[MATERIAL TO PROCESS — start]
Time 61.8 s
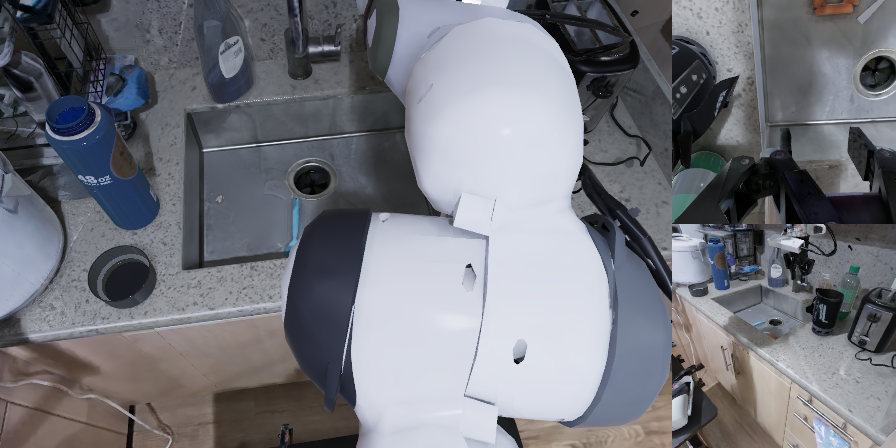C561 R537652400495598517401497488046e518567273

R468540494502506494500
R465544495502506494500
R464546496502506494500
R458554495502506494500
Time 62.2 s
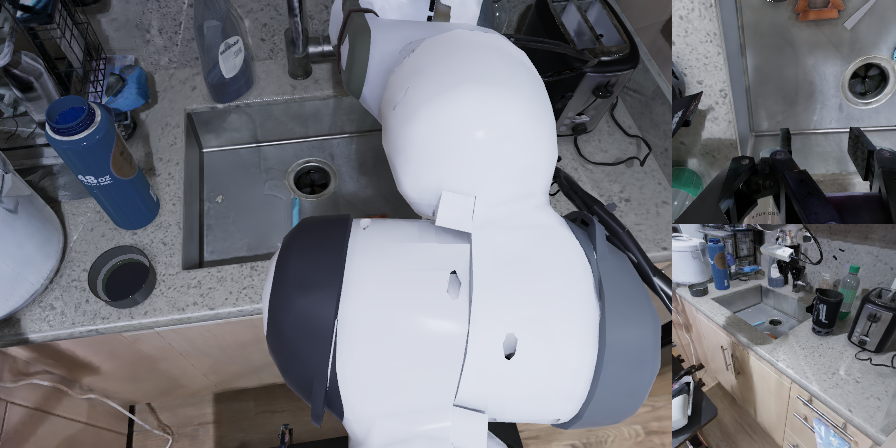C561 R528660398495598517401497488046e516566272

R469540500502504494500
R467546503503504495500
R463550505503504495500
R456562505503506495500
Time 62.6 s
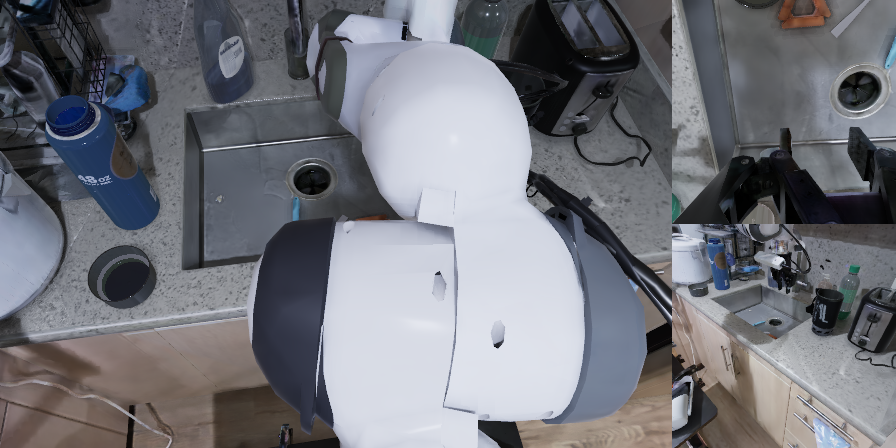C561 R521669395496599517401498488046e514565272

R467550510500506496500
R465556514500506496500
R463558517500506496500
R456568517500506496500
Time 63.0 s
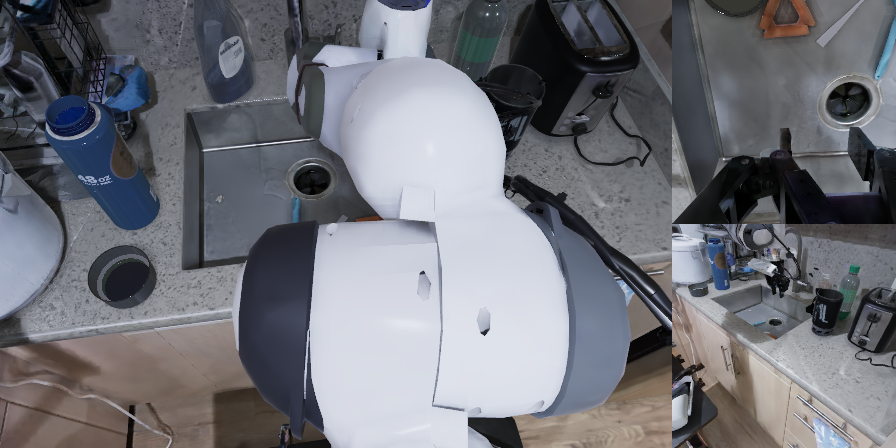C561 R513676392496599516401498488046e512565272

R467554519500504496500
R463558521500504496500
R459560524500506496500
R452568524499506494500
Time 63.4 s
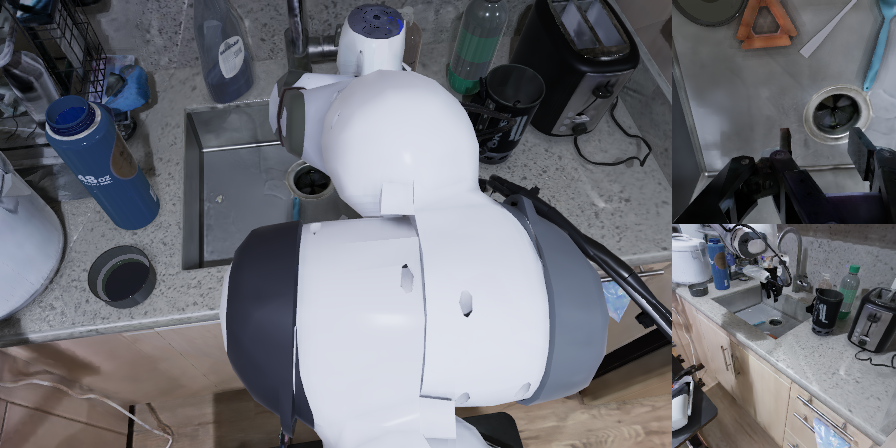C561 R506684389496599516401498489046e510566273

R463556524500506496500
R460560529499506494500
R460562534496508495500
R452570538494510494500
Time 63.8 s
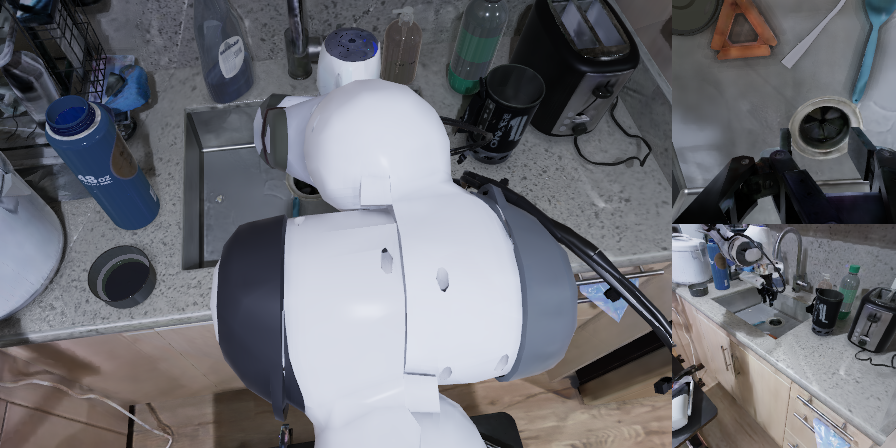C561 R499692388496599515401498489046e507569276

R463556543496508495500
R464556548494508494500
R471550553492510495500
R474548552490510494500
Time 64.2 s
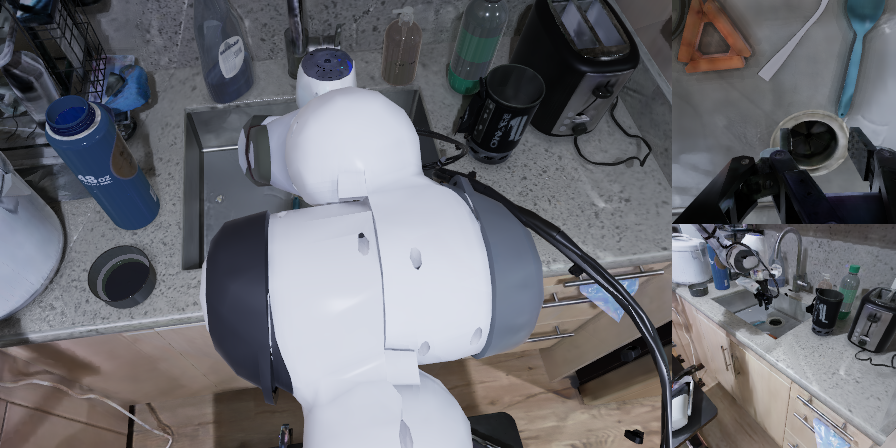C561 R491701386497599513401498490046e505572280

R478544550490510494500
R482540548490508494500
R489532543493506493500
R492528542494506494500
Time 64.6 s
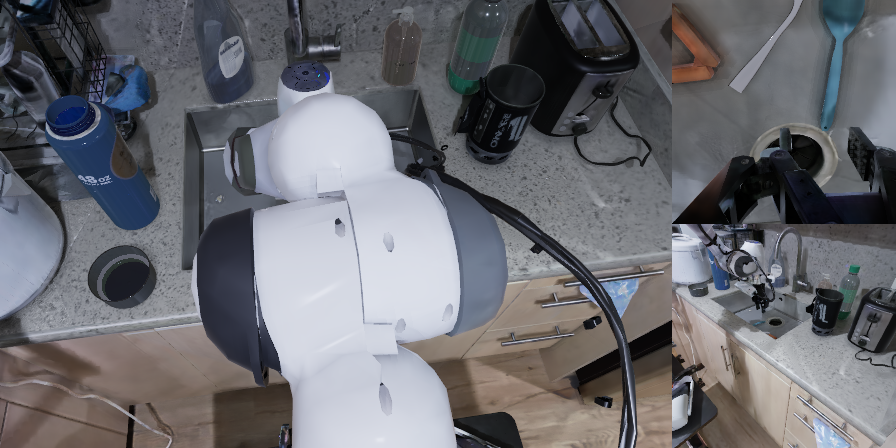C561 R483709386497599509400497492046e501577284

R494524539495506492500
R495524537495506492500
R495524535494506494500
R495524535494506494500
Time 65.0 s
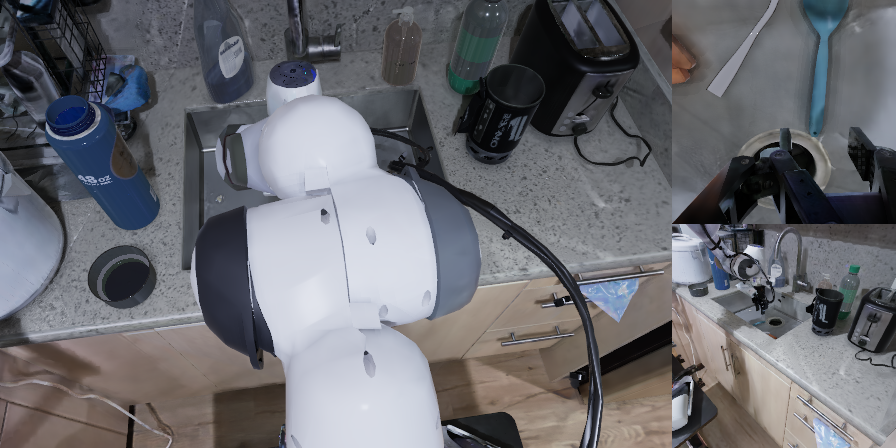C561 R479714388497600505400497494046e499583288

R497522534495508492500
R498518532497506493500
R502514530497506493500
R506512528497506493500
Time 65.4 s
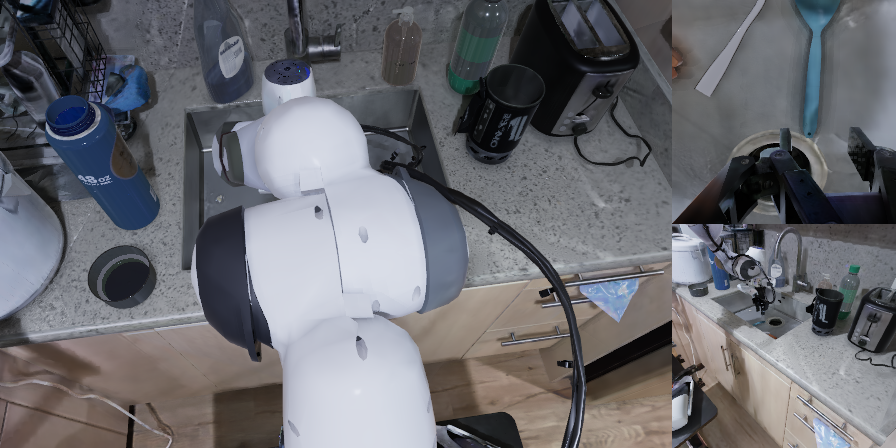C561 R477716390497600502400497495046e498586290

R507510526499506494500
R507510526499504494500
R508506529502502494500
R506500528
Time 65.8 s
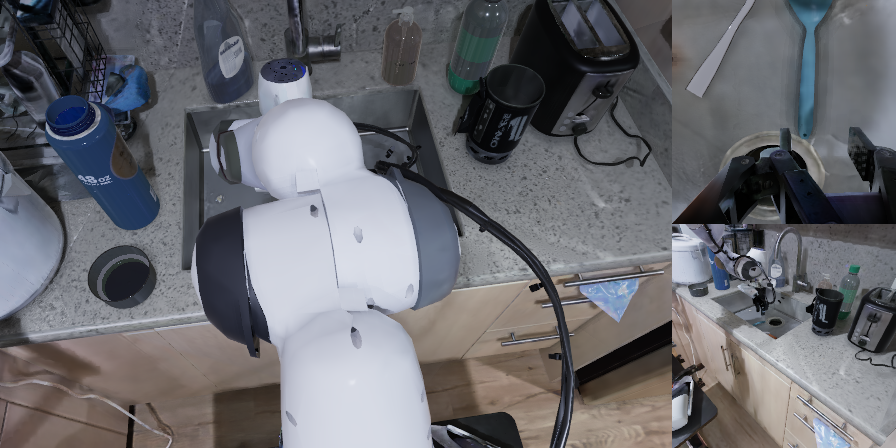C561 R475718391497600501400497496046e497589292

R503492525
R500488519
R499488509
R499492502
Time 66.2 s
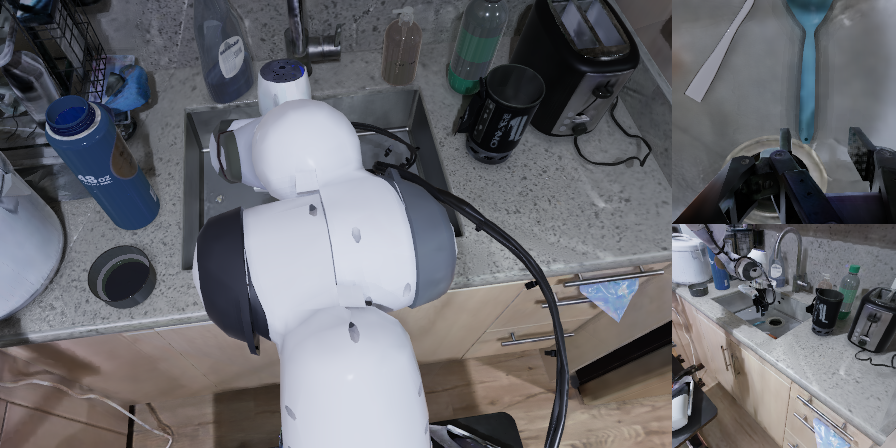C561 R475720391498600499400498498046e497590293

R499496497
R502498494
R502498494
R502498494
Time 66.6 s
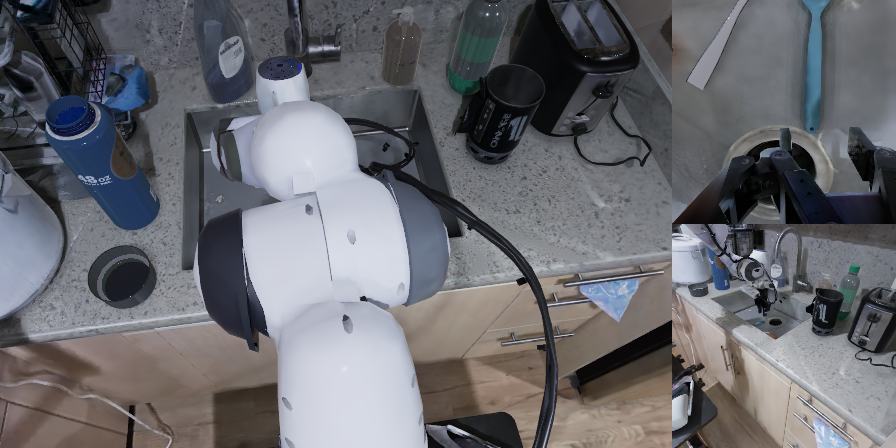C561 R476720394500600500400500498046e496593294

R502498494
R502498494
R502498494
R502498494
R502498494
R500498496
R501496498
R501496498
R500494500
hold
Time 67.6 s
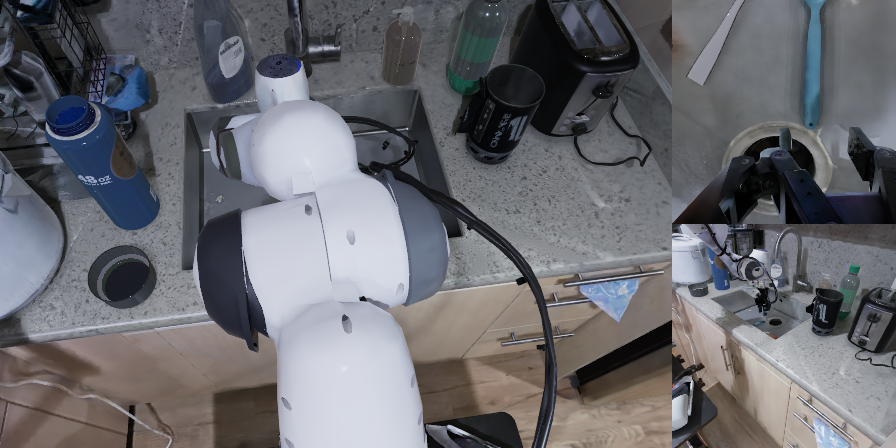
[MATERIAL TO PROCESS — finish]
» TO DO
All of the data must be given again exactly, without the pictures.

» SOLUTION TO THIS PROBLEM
Time 61.8 s
C561 R537652400495598517401497488046e518567273

R468540494502506494500
R465544495502506494500
R464546496502506494500
R458554495502506494500
Time 62.2 s
C561 R528660398495598517401497488046e516566272

R469540500502504494500
R467546503503504495500
R463550505503504495500
R456562505503506495500
Time 62.6 s
C561 R521669395496599517401498488046e514565272

R467550510500506496500
R465556514500506496500
R463558517500506496500
R456568517500506496500
Time 63.0 s
C561 R513676392496599516401498488046e512565272

R467554519500504496500
R463558521500504496500
R459560524500506496500
R452568524499506494500
Time 63.4 s
C561 R506684389496599516401498489046e510566273

R463556524500506496500
R460560529499506494500
R460562534496508495500
R452570538494510494500
Time 63.8 s
C561 R499692388496599515401498489046e507569276

R463556543496508495500
R464556548494508494500
R471550553492510495500
R474548552490510494500
Time 64.2 s
C561 R491701386497599513401498490046e505572280

R478544550490510494500
R482540548490508494500
R489532543493506493500
R492528542494506494500
Time 64.6 s
C561 R483709386497599509400497492046e501577284

R494524539495506492500
R495524537495506492500
R495524535494506494500
R495524535494506494500
Time 65.0 s
C561 R479714388497600505400497494046e499583288

R497522534495508492500
R498518532497506493500
R502514530497506493500
R506512528497506493500
Time 65.4 s
C561 R477716390497600502400497495046e498586290

R507510526499506494500
R507510526499504494500
R508506529502502494500
R506500528
Time 65.8 s
C561 R475718391497600501400497496046e497589292

R503492525
R500488519
R499488509
R499492502
Time 66.2 s
C561 R475720391498600499400498498046e497590293

R499496497
R502498494
R502498494
R502498494
Time 66.6 s
C561 R476720394500600500400500498046e496593294

R502498494
R502498494
R502498494
R502498494
R502498494
R500498496
R501496498
R501496498
R500494500
hold
Time 67.6 s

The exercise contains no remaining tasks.